Research points to protein that triggers juvenile arthritis

Evidence suggests that juvenile idiopathic arthritis (JIA), the most common pediatric rheumatological condition, is an antigen-driven autoimmune disease. However, its autoantigens are still unknown. In a new study, researchers identified transthyretin (TTR) as the likely autoantigen involved in JIA’s pathogenesis, according results published online February 25, 2016 in JCI Insight.

In addition, “Our findings regarding TTR’s involvement in JIA point to a potential treatment—encouraging news for children with this debilitating disease,” said study leader Laura Santambrogio, MD, PhD, Professor of Pathology, Microbiology and Immunology, and Orthopedic Surgery at Albert Einstein College of Medicine in New York, NY.

That potential treatment is tafamidis, which targets TTR, Dr. Santambrogio said. Tafamidis is approved in Europe and Japan for treating hereditary amyloidosis, which is also related to TTR. The drug is now undergoing phase III clinical trials in the U.S.

In the current study, Dr. Santambrogio and her colleagues performed proteomic and biochemical profiling of the synovial fluid and blood of 50 pediatric patients with JIA to find any abnormal accumulations of proteins. After analyzing the samples, they found a significant increase in TTR in 70% to 75% of patients with JIA, but not in any of the 24 control children who did not have JIA.
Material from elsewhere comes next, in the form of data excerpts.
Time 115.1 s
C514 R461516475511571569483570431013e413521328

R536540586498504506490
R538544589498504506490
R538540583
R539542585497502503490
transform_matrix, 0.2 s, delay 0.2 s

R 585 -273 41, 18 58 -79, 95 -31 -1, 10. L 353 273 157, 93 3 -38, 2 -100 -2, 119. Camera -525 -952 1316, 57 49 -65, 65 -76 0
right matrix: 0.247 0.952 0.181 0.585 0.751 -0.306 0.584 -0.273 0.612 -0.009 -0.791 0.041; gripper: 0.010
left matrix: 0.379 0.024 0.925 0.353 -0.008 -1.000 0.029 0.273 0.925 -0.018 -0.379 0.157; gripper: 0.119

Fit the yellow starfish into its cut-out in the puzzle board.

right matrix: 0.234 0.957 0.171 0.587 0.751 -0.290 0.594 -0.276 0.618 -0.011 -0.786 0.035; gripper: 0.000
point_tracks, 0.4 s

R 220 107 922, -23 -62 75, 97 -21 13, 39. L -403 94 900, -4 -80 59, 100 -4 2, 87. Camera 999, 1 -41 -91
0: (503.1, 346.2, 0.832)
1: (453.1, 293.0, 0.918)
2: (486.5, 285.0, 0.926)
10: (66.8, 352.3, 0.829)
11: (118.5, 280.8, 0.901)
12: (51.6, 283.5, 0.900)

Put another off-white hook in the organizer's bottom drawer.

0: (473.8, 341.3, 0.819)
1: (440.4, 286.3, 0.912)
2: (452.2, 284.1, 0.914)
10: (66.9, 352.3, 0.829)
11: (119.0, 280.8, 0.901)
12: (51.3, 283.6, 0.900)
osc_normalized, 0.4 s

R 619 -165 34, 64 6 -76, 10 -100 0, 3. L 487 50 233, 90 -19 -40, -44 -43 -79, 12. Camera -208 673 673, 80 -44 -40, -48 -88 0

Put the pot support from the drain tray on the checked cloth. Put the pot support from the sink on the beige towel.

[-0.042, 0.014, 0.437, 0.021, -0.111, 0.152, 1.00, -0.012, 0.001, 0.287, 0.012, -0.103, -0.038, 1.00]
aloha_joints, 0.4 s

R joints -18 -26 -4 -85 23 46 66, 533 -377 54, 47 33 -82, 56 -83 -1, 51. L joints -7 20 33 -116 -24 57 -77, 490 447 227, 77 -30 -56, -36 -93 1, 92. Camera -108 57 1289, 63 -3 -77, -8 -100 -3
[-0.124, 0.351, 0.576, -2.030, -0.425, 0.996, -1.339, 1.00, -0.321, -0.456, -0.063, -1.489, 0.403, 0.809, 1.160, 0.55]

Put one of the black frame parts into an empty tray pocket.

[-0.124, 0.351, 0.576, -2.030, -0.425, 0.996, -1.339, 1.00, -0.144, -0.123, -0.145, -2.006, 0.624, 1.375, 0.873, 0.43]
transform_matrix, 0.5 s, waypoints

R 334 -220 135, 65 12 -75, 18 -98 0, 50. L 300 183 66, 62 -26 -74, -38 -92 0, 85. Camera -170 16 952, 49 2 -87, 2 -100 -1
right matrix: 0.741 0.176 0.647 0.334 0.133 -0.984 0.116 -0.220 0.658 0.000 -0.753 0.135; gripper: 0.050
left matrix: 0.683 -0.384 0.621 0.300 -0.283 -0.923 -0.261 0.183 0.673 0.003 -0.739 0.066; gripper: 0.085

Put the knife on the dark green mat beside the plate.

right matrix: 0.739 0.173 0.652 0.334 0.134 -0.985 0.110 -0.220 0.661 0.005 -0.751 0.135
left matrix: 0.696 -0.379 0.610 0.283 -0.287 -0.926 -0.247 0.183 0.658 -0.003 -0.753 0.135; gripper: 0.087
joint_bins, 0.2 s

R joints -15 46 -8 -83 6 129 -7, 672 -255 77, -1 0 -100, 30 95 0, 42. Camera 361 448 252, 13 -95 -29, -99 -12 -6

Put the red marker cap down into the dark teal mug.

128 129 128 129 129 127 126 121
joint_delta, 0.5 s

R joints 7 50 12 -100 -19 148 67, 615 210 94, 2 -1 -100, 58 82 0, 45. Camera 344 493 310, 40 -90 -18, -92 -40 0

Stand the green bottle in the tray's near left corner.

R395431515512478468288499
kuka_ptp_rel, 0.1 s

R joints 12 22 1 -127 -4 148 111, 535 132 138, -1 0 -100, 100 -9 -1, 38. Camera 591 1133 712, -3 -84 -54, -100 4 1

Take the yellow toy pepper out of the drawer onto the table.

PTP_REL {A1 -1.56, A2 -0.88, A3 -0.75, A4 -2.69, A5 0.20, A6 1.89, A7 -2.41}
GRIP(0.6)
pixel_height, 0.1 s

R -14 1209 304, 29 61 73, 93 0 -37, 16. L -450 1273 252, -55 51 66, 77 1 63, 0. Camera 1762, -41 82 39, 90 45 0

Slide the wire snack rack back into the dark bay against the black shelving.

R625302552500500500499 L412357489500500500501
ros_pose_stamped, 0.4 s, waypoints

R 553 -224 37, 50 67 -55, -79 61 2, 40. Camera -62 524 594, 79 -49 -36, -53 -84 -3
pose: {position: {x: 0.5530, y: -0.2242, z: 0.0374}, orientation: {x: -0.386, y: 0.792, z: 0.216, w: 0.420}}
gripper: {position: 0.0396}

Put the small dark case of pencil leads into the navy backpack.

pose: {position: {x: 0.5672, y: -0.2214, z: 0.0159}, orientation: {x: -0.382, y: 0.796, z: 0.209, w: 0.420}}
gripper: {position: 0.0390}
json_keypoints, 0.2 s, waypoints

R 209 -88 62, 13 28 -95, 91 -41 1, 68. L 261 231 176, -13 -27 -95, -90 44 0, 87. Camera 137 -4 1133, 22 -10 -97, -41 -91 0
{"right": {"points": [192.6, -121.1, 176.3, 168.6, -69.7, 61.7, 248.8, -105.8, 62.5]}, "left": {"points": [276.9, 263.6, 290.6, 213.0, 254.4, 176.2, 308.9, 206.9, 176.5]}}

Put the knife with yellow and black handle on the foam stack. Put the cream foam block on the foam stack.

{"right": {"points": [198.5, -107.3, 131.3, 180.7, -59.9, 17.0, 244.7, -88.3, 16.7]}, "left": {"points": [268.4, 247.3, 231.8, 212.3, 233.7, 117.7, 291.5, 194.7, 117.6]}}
Further analysis also showed that some JIA patients had unusually high levels of TTR autoantibodies. To confirm this finding, the researchers analyzed 43 other JIA patients and found a significant increase in TTR autoantibodies in all of them.

TTR is a molecular chaperone that carries several molecules, including thyroxine and retinol (vitamin A), in the blood and cerebrospinal fluid. “The TTR protein has a tendency to misfold and then aggregate, which for some reason seems to occur in children with JIA,” Dr. Santambrogio said. “And when proteins aggregate, they tend to become more immunogenic.”

The researchers suspect that JIA begins when TTR collects in the joints. “The synovial fluid is a highly viscous milieu, as compared to other biological fluids, and this high viscosity, which is associated with increased TTR production, could facilitate precipitation and aggregation,” the authors wrote.